Selon les prévisions de l’OCDE, l’économie mondiale progressera au rythme de 3,3% en 2019 et de 3,4% en 2020. La révision à la baisse intervenue depuis les précédentes Perspectives de novembre 2018 est particulièrement marquée pour la zone euro, notamment l’Allemagne (+0,7% en 2019) et l’Italie (-0,2%), mais elle l’est également pour le Royaume-Uni (0,8%), le Canada (1,5%) et la Turquie (-1,8%). Selon ces prévisions, le PIB de la France devrait progresser de 1,3% cette année.

« L’économie mondiale doit faire face à des vents contraires qui s’intensifient », a indiqué Mme Laurence Boone, chef économiste de l’OCDE. « Si l’une des grandes régions économiques, quelle qu’elle soit, connaissait un ralentissement plus marqué que prévu, la croissance mondiale pourrait dérailler, en particulier en cas d’effets de débordement sur les marchés financiers.
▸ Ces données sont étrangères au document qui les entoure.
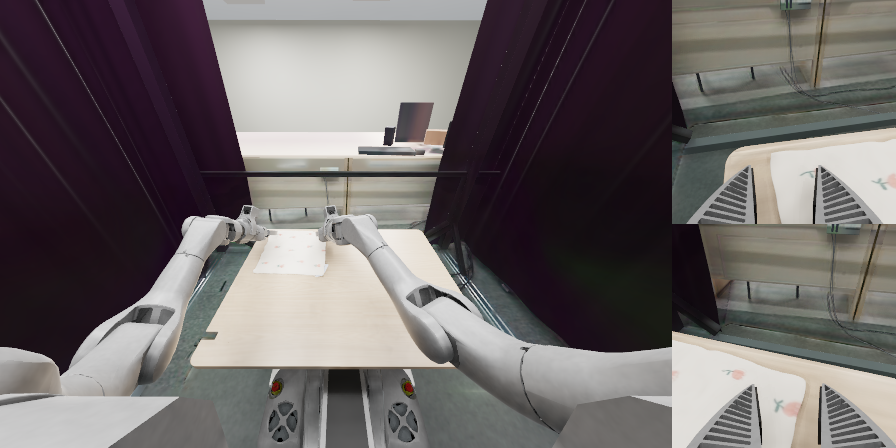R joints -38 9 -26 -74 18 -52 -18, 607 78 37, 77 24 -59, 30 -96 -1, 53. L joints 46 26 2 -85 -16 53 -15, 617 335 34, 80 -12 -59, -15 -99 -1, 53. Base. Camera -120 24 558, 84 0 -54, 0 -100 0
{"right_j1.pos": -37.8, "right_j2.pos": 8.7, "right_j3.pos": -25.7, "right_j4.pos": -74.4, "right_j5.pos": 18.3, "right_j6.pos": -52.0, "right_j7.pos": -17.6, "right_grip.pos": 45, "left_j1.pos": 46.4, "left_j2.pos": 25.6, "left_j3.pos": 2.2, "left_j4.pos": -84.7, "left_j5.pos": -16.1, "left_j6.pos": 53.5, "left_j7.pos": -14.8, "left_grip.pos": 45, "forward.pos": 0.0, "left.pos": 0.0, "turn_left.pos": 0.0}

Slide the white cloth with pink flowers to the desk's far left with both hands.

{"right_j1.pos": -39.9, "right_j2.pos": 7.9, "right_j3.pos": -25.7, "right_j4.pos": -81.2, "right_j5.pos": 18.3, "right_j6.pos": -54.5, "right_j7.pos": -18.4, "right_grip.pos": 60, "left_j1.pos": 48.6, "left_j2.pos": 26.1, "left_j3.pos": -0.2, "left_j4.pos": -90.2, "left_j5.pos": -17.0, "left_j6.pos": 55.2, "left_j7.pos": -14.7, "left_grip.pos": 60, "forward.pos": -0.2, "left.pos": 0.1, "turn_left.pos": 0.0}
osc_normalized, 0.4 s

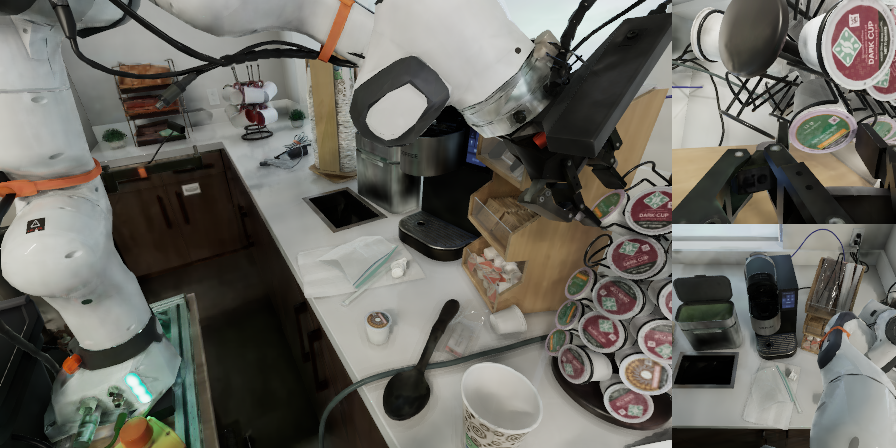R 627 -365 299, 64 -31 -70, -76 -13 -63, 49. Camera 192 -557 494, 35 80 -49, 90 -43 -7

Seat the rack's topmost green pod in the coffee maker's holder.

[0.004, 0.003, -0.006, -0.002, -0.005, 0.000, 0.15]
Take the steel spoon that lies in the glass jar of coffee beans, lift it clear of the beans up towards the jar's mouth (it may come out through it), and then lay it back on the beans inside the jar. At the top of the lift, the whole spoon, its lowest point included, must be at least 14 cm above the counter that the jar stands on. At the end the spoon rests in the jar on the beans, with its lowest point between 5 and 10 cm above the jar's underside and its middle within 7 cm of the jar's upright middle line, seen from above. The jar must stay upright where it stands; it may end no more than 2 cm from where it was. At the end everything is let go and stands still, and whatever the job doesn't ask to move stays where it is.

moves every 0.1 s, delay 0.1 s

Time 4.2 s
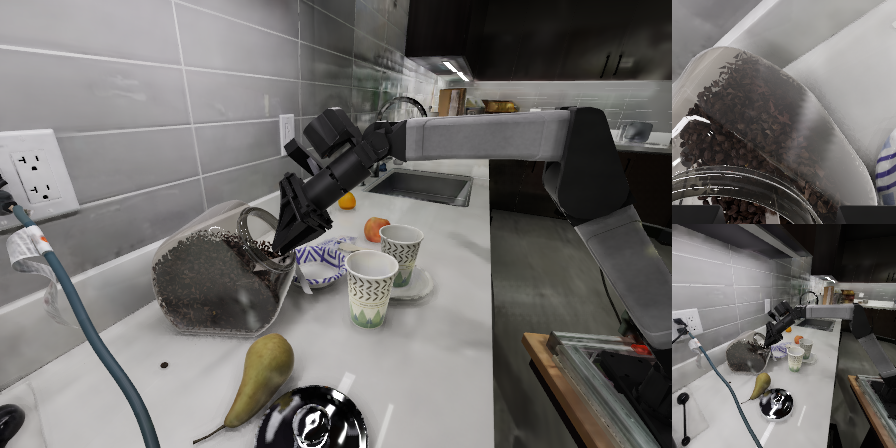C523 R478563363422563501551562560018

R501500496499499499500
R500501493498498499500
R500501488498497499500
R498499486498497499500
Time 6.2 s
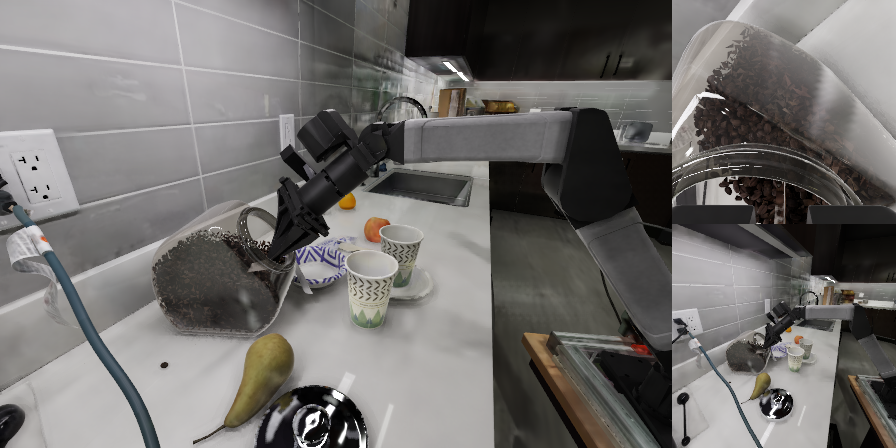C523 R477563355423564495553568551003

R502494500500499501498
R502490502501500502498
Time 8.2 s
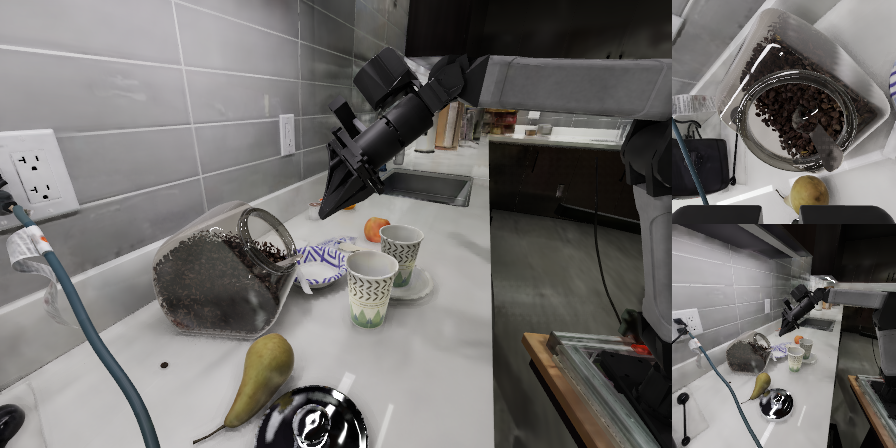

Les responsables des politiques publiques devraient renforcer la concertation multilatérale de manière à limiter les risques, et coordonner leurs interventions afin d’éviter une nouvelle dégradation de la conjoncture », a poursuivi Mme Boone.

Ces nouvelles perspectives « invitent les banques centrales à maintenir une orientation accommodante, tout en précisant que la politique monétaire ne peut, à elle seule, remédier au fléchissement de l’activité en Europe, ni affermir des perspectives de croissance désormais en demi-teinte à moyen terme », indique l’OCDE. Et d’ajouter : « La mise en œuvre par les pays européens peu endettés d’une nouvelle initiative coordonnée de relance budgétaire, et le déploiement de nouvelles réformes structurelles dans l’ensemble les pays de la zone euro, offriraient les conditions favorables à un rebond de la croissance et de la productivité, ouvrant la voie à une progression des salaires sur le moyen terme ».